With a main code looking something like this

scanf("%d", val)
output = 4 operator(val) 2
printf("%d", output)

Is there a variable type that I can use in place of an operator? If not is there a way to make a variable/function reference a defined macro?

For example:

#define plus +

then reference the macro in the code?

Finally I am aware I could have if cases for each input, however this scales poorly for something like,

output = 2 operator(val) 5 operator(val) 7 operator(val) 3 

which would require 64 if statements I think to make it work.

Thank you for reading, I am at my wits end on this.

Answer 1

What you can do is using function pointers.

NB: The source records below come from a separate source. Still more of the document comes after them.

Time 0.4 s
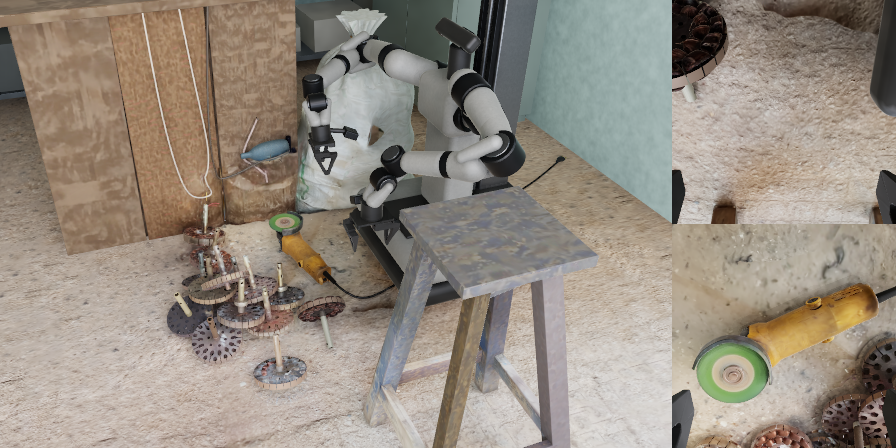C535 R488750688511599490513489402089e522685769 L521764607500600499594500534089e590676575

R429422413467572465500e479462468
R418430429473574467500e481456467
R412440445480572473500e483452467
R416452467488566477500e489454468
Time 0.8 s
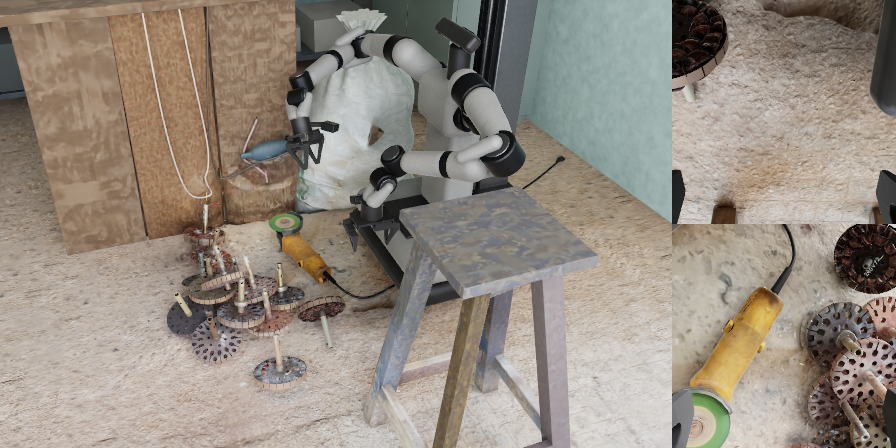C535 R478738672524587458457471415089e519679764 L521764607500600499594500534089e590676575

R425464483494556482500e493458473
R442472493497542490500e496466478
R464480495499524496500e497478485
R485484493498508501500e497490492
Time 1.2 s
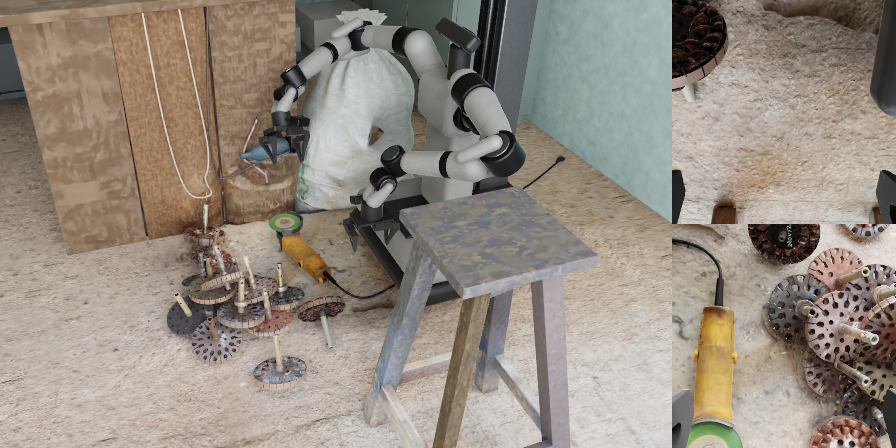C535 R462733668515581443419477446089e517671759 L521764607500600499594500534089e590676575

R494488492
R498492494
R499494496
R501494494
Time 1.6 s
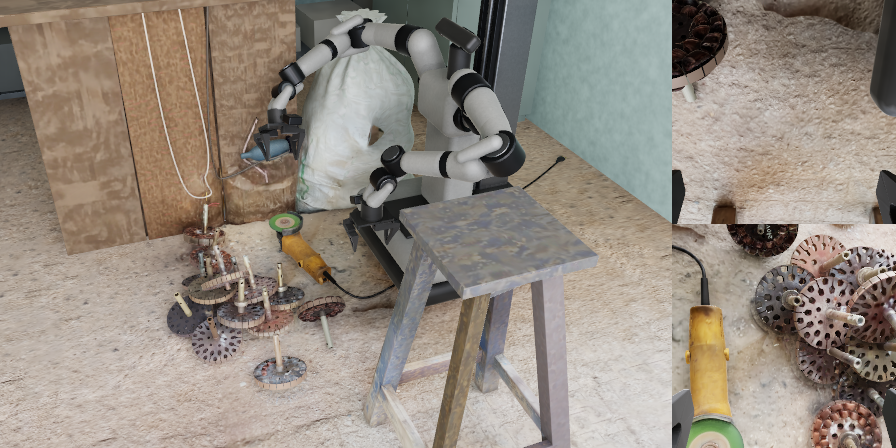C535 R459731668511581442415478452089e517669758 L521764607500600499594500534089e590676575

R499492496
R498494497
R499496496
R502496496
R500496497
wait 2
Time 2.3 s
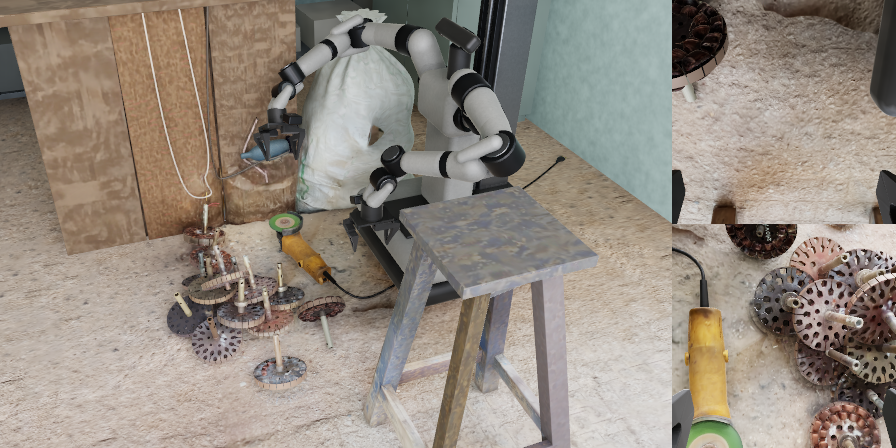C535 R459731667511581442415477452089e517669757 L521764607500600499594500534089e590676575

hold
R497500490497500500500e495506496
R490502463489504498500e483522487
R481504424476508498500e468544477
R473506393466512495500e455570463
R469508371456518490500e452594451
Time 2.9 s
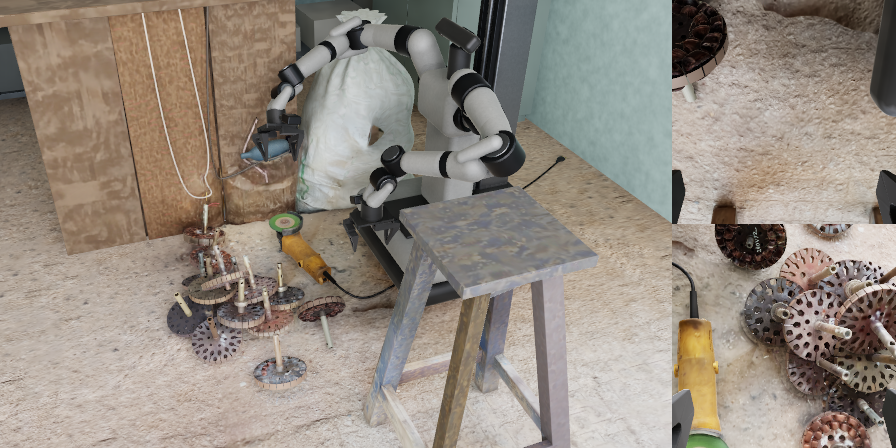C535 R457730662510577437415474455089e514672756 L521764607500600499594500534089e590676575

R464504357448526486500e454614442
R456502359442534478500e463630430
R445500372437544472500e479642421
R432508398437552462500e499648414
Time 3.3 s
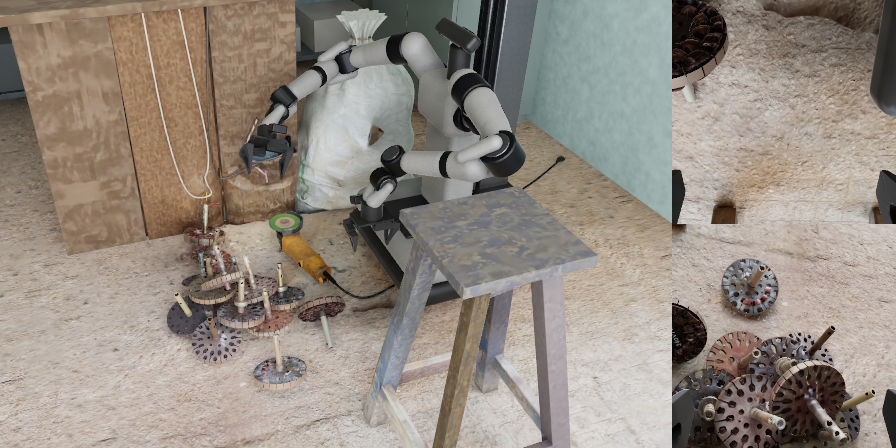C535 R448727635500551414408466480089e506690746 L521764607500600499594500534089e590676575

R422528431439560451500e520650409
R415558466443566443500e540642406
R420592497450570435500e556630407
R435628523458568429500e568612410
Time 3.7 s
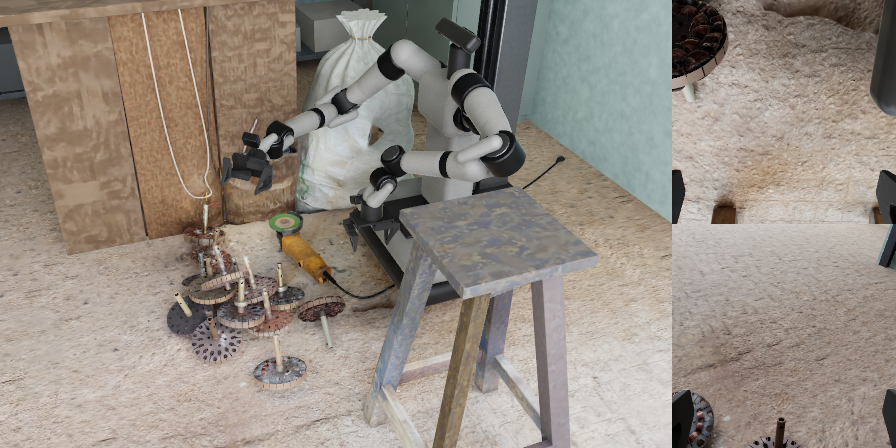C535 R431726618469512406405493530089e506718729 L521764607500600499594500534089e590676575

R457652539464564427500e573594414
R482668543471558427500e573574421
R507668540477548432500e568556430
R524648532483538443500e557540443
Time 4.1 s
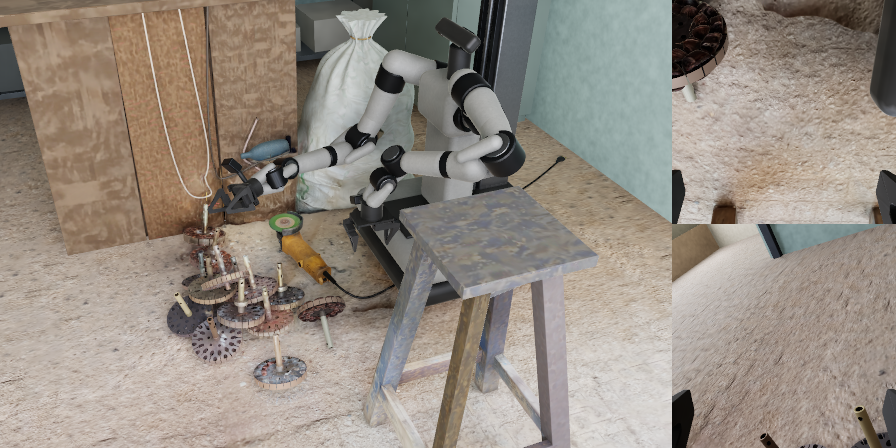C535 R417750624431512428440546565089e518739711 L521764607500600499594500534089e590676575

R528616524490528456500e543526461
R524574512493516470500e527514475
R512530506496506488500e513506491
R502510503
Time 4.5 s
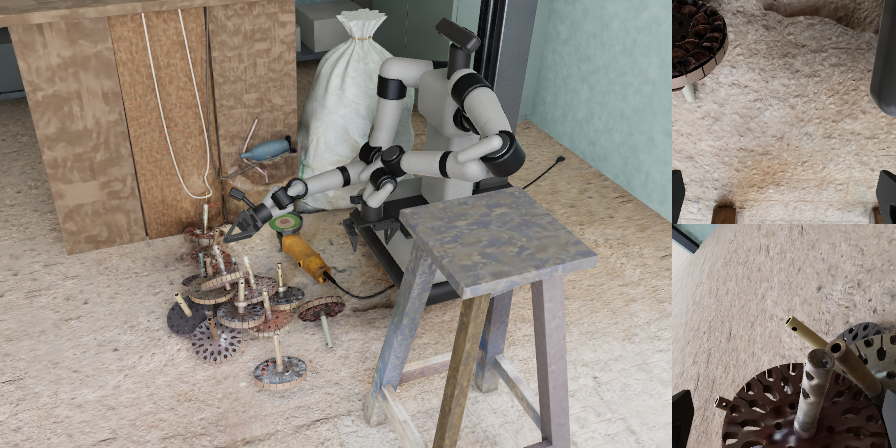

Lets say you are restricting yourself to integers and add / subtract for this example:

int add(int a, int b)
{
    return a + b;
}

int subtract(int a, int b)
{
    return a - b;
}

// without typedef, the signature of get_operator would be really messy
typedef int (*arithmetic_func)(int,int);

arithmetic_func get_operator(int val)
{
    if (val == 1)
    {
        return &add;
    }
    if (val == 2)
    {
        return &subtract;
    }
    return NULL; // what to do if no function matches?
}

Instead of output = 4 operator(val) 2 you can write:

output = get_operator(val)(4, 2)

What happens there is, that the get_operator(val) function call is returning a function pointer to an actual arithmetic function. Then this actual arithmetic function is called with the (4, 2) as parameters.